10.28.2020 Devotional
All Saint’s Day
Most of us seem to find the idea of sainthood as daunting. I suspect many people today look at the traditional “saints” as either inaccessible, otherworldly and beyond mere mortal comprehension. A saint is someone whose image is stamped on a medallion or carved into statuary. Or someone who died a gruesome death for witnessing to his or her faith in Jesus Christ. Sainthood seems to suggest sinlessness, or at least a single mindedness of devotion or piety or virtue that we could never muster. And maybe it conjures humorless, holier-than-thou-ness.
Sainthood reminds us how small and disappointing our own lives sometimes seem. We know ourselves. We are aware of our worst impulses, the choices we regret and the hurts that we have inflicted. We know how judgmental, petty, prideful and preoccupied we can be. We know that we can fill our hearts with a thousand things other than the way of Jesus.
We know that our faith is often shaky—something we can barely admit to ourselves, let alone to others, let alone admit to God. And yet we are told that our calling is to be saints?
On All Saints’ Day we often include hymns such as “For All the Saints,” singing “Oh, blest communion, fellowship divine,/We feebly struggle, they in glory shine; yet/All are one in thee, for all are thine. Alleluia, Alleluia!”
Yes, we may be struggling, we may be feebly faltering, but we are part of that communion of saints right along with the apostles, Augustine, Perpetua, Hildegard, Oscar Romero, Mother Teresa, Dietrich Bonhoeffer, Dr. King and a host of the unnamed faithful.

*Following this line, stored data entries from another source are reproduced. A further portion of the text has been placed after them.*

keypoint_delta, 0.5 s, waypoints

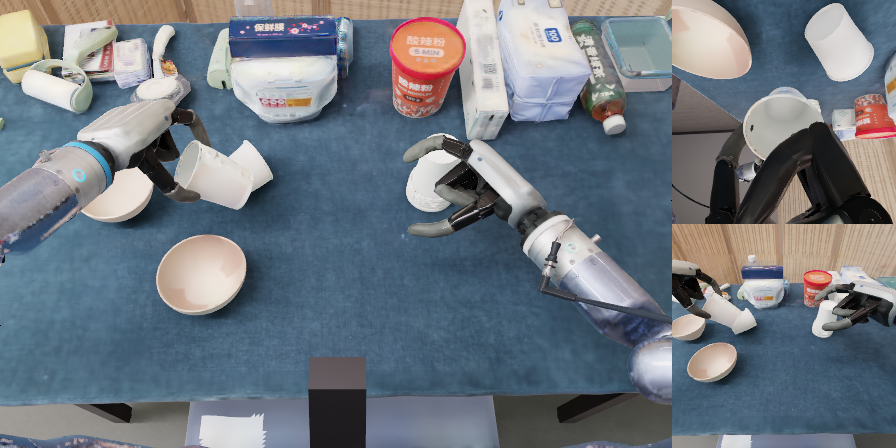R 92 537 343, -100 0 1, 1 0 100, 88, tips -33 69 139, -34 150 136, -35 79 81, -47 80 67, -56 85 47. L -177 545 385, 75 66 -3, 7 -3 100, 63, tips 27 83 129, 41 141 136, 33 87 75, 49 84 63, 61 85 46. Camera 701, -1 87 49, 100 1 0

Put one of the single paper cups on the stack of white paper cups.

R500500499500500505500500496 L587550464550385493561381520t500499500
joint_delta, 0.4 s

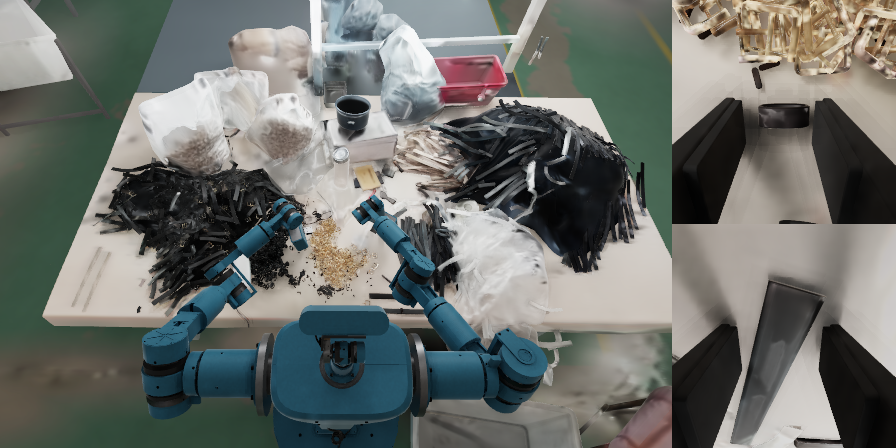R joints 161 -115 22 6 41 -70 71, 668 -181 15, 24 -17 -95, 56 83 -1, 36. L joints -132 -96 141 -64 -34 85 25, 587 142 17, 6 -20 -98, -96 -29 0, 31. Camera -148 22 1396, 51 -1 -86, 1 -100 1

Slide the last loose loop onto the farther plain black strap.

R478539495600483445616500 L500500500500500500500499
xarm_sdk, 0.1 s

We, dear friends, are God’s children, and this is very good news indeed. We are loved, we are called children of God, and even though we may not fully comprehend what it means to be part of that great communion and never-ending story, we are nonetheless included. Our very calling as Christians is to reflect God’s great love – not our own pitiable attempts at goodness – so that the world may see God.
This week, reflect on examples of everyday saints that you can point to in your life? We have the witness of such saints, past and present, the well-known and the hardly-heard-of, in whom we see the goodness of God.

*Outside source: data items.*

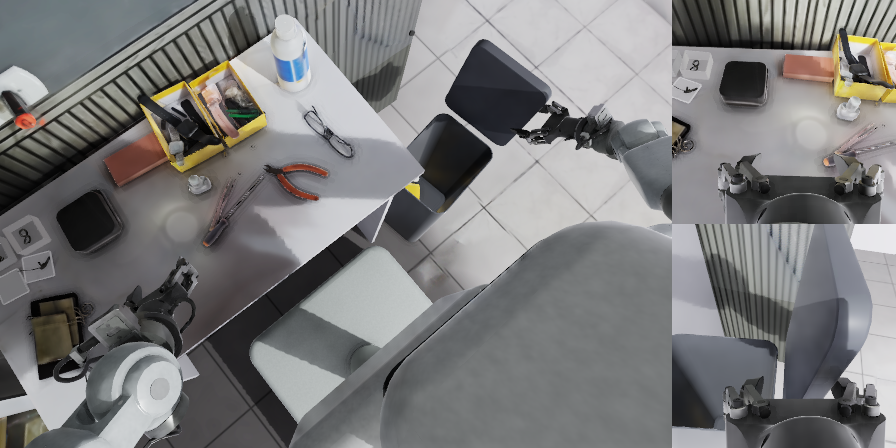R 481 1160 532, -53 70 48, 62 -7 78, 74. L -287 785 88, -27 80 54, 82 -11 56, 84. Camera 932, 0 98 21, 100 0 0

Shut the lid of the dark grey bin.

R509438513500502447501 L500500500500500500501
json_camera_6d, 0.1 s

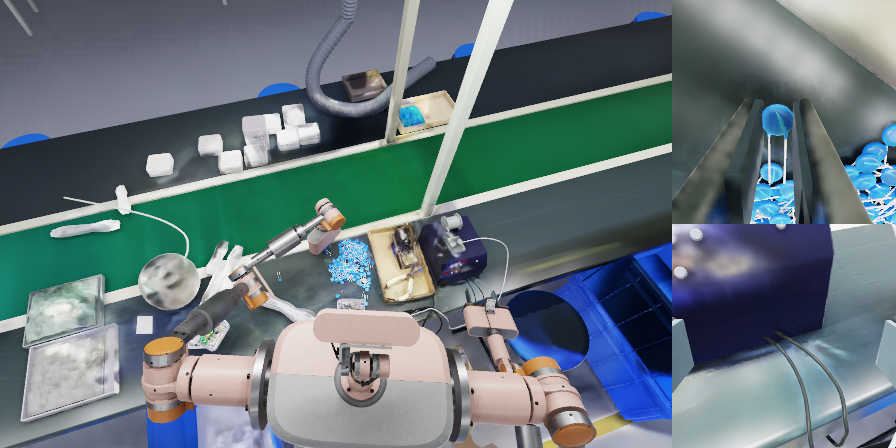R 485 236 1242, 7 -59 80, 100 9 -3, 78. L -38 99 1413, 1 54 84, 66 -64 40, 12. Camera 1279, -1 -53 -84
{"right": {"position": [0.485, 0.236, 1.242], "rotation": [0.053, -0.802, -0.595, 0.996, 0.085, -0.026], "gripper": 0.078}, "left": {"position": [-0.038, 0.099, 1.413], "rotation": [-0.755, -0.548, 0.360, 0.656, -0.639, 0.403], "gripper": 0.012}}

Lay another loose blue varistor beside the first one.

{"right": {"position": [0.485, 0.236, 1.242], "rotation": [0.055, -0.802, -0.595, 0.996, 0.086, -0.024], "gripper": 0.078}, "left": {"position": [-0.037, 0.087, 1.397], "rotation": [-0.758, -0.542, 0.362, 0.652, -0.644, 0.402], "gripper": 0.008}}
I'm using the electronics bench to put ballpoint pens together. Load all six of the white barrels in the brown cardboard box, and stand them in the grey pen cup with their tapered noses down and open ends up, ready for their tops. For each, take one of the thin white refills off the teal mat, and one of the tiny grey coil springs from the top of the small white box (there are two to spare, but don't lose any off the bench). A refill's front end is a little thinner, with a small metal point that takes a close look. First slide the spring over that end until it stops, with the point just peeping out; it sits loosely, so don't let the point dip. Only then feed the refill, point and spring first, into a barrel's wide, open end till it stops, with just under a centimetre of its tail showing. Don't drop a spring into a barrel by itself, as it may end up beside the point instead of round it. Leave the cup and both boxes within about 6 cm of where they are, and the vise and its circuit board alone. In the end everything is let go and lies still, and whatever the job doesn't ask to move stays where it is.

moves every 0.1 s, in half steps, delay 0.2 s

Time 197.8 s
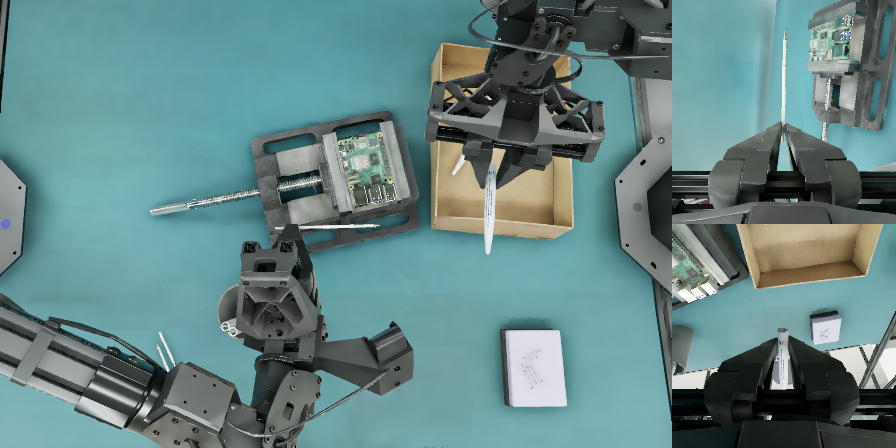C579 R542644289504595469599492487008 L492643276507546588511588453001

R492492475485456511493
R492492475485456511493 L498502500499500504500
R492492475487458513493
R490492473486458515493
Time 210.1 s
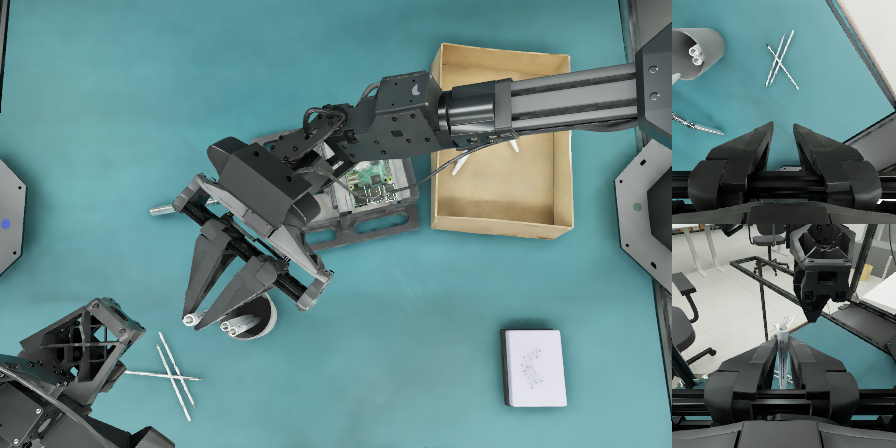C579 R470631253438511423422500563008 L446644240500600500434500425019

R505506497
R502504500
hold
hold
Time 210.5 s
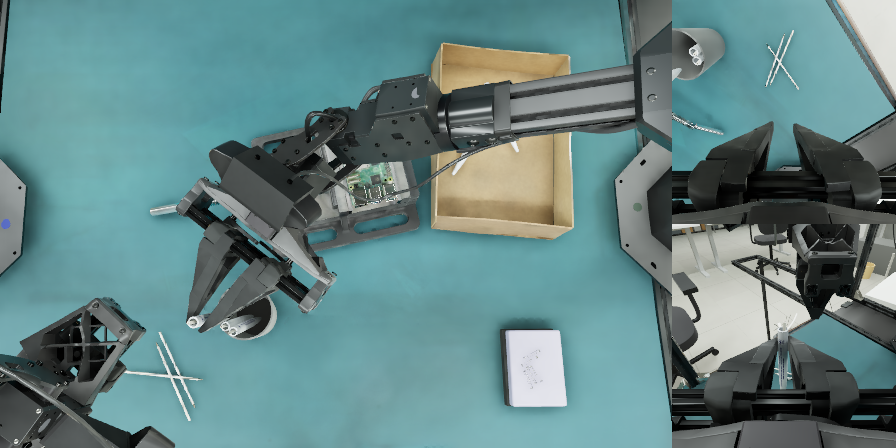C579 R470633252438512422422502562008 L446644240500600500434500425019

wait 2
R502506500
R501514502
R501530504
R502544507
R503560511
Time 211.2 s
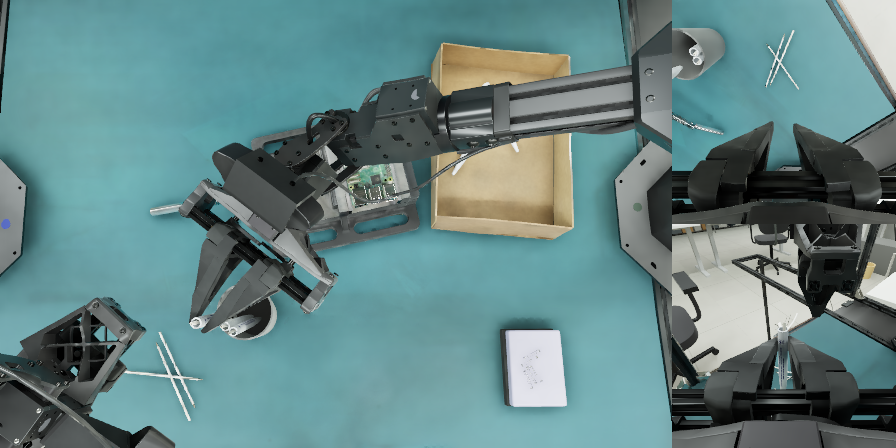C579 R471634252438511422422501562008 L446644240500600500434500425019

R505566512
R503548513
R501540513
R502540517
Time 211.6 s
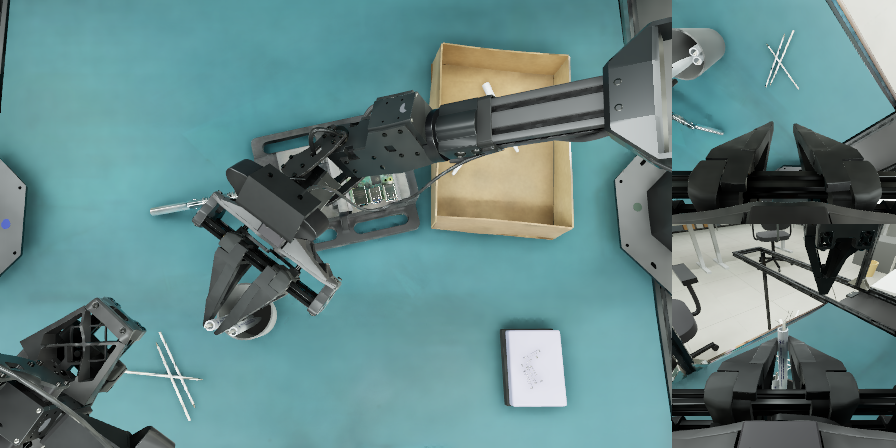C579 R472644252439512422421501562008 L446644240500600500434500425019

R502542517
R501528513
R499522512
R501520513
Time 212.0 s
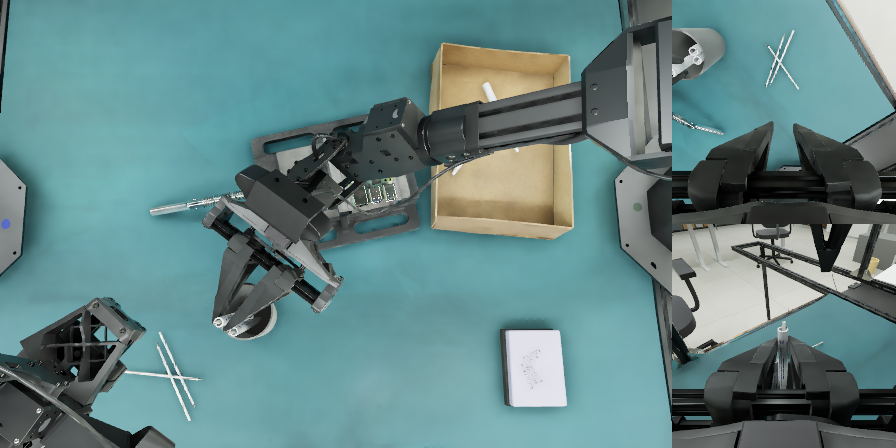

Indeed, in the company of such saints, past, present, and future there is much about which we may rejoice. Thanks be to God!
Pastor Denise
**Prayer Requests:
Janie Haney-Stover: My Dear 94 year old friend Helen who is declining and her caregiver Sally, Continue prayers for my Uncle Lindy in WV he is improving, all those touched by cancer and suffer from Chronic Pain. Those who suffer from Depression and feel lonely during this difficult time.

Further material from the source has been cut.